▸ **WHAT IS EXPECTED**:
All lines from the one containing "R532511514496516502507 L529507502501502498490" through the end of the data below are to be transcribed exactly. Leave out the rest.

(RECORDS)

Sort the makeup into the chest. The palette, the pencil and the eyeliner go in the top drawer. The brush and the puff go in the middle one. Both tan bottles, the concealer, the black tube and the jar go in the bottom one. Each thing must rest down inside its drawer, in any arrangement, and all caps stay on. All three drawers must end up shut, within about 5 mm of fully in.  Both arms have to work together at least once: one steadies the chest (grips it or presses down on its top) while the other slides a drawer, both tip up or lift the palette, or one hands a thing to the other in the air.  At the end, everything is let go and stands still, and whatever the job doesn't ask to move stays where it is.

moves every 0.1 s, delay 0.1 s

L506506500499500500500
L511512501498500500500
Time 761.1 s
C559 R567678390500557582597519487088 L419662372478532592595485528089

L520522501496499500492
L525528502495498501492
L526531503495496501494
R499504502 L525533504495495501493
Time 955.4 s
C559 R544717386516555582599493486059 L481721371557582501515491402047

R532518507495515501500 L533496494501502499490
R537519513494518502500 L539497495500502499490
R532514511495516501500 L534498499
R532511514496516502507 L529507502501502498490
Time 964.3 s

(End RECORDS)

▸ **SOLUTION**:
R532511514496516502507 L529507502501502498490
Time 964.3 s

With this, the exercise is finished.